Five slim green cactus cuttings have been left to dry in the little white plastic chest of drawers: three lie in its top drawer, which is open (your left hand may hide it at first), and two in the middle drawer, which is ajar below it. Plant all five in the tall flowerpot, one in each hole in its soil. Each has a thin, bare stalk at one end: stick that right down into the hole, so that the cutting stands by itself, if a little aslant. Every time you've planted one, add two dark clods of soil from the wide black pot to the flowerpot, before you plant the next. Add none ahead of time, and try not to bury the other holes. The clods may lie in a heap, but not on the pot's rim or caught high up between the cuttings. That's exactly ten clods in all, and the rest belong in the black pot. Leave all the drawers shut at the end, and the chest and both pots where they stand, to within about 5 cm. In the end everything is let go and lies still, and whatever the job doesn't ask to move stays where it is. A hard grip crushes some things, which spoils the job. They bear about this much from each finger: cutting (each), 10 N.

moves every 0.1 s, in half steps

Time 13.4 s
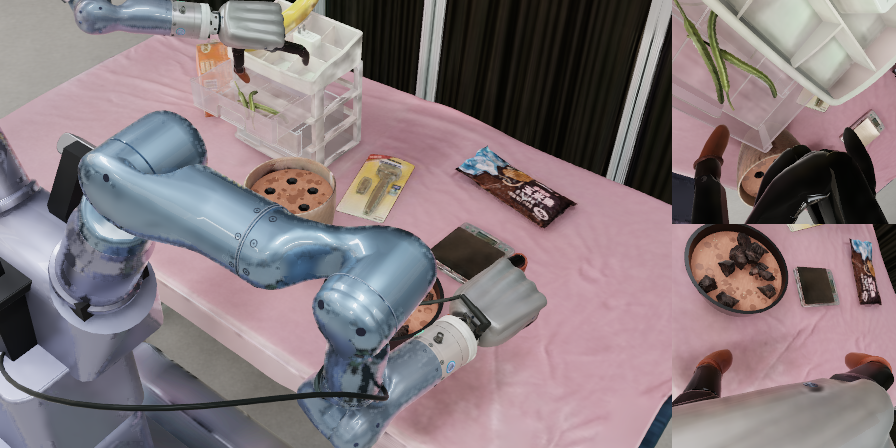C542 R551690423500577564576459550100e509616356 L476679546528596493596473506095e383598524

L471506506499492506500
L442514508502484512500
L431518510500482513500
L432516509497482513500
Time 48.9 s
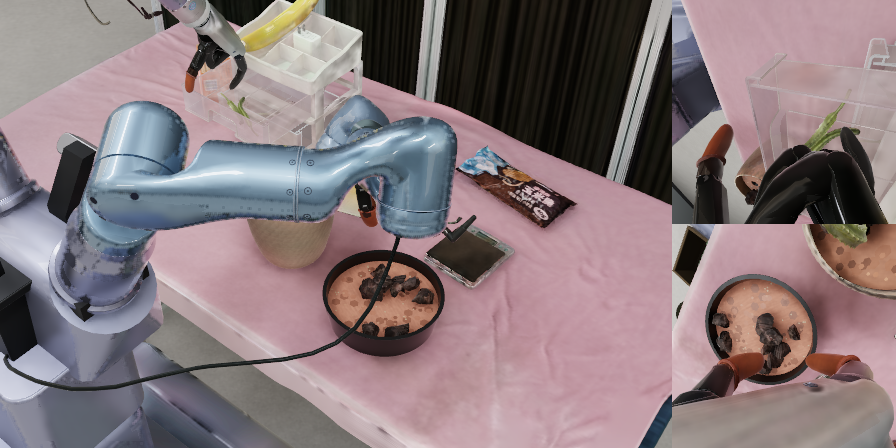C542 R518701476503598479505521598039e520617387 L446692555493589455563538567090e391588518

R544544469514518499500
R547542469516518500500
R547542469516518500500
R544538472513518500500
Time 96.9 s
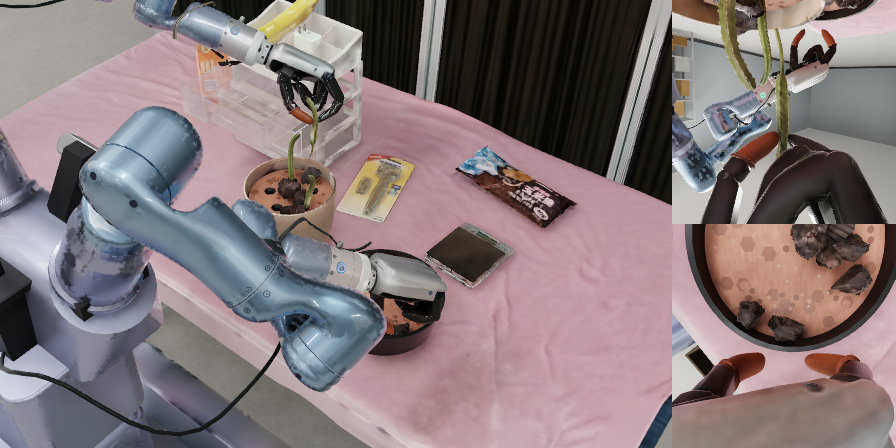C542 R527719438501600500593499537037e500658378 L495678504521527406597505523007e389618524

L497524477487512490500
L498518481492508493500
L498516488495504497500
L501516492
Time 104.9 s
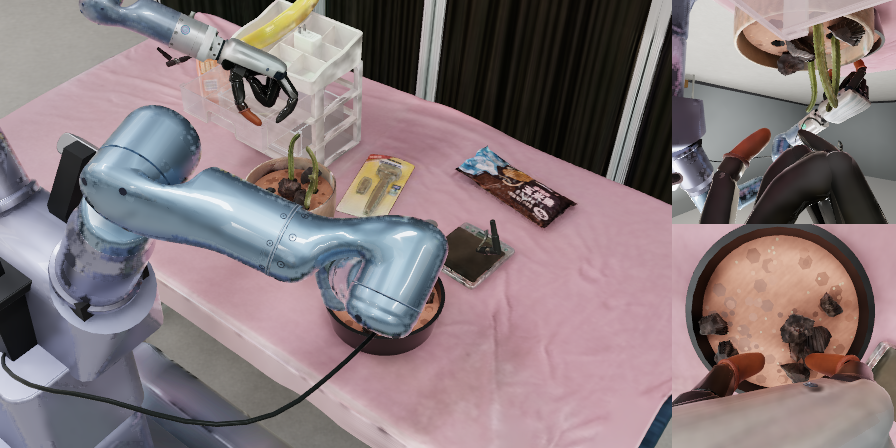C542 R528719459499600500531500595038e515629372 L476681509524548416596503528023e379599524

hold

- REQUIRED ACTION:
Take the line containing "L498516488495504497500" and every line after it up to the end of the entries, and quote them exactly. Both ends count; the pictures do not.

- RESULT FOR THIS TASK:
L498516488495504497500
L501516492
Time 104.9 s
C542 R528719459499600500531500595038e515629372 L476681509524548416596503528023e379599524

hold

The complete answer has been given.